Так показали все при этом присутствовавшие. Это же подтвердили вызванные на бюро потерпевший и обидчик. Комкая в больших, испещренных вытатуированными на них якорями руках шапку и глядя куда-то себе под ноги, Лужников гудел, как шмель:
— Правильно, так и было, мол, дураки на фронте, а умные по щелям… Разве тут стерпишь?
Ну и в сердцах легонечко стукнул, товарищи члены бюро. Признаюсь и не жалею… Ведь это выходит, дураки от Гитлера Москву оборонили, дураки наш Верхневолжск освободили, дураки Ленинград теперь защищают… Да за такое, я считаю, он даже маловато получил.
— Что же, у партии других мер воспитания нет? Написал бы в партбюро заявление, разобрали бы.
— А что, же, коммунист — машина бесчувственная? Он при мне, можно сказать, Красной Армии в лицо плюнул, а я побегу за бумажкой заявление на негр писать? Так?
— Слышите, слышите, товарищи члены бюро, будто гитлеровец какой рассуждает!.. — обиженным голосом кричал Зайцев.

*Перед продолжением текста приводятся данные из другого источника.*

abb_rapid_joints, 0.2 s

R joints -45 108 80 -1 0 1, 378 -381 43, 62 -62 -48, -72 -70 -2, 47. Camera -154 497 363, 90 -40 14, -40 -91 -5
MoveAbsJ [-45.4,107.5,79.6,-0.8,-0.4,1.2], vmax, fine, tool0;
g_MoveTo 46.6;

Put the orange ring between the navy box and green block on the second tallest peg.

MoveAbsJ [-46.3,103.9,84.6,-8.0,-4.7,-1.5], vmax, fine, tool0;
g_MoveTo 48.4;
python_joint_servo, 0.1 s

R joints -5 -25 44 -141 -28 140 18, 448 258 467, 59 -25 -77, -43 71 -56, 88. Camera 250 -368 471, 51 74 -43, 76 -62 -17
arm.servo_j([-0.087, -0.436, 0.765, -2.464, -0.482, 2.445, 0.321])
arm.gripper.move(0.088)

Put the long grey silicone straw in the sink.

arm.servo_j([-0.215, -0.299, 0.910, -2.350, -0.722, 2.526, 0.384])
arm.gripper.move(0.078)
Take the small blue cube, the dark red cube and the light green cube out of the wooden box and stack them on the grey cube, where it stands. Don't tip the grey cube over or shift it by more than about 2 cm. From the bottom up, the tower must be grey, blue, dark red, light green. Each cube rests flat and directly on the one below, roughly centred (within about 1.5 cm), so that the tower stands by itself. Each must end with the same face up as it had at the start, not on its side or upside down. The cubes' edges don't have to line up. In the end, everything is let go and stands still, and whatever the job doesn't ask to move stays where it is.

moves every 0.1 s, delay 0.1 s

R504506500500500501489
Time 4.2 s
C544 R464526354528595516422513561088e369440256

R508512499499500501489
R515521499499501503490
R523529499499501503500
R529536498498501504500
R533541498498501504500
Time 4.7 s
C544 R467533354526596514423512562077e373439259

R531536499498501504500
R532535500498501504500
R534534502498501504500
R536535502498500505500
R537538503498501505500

Большинство членов бюро внутренне было на стороне Лужникова. Анна, которой Северьянов однажды посоветовал всяческие сложные задачи человеческих отношений решать «способом подстановки», мысленно ставила себя на место механика и чувствовала, что и сама в подобных обстоятельствах, тоже, пожалуй, могла бы сорваться. И вообще этот большой, сильный, со смешной медвежеватой неуклюжиной человек, так правдиво и прямо рассказывавший о своем поступке, вызывал невольную симпатию. Но разве члену партии можно прощать такие хулиганские поступки? Обсуждали, уточняли детали, спорили и, наконец, несмотря на протесты члена бюро Слесарева, требовавшего сурового наказания виновному в рукоприкладстве, большинством голосов решили: Лужникову «поставить на вид недостойные коммуниста методы полемики». Зайцеву «вынести выговор за оскорбительные выражения по адресу военнослужащих Красной Армии». Слесарев проголосовал против и записал особое мнение. Он заявил, что и на собрании и в райкоме, а если дело дойдет до горкома, то и там будет возражать против такого «абсурдного», как он выразился, решения… Может быть, дошло до горкома и об этом теперь и будет разговор с первым секретарем?..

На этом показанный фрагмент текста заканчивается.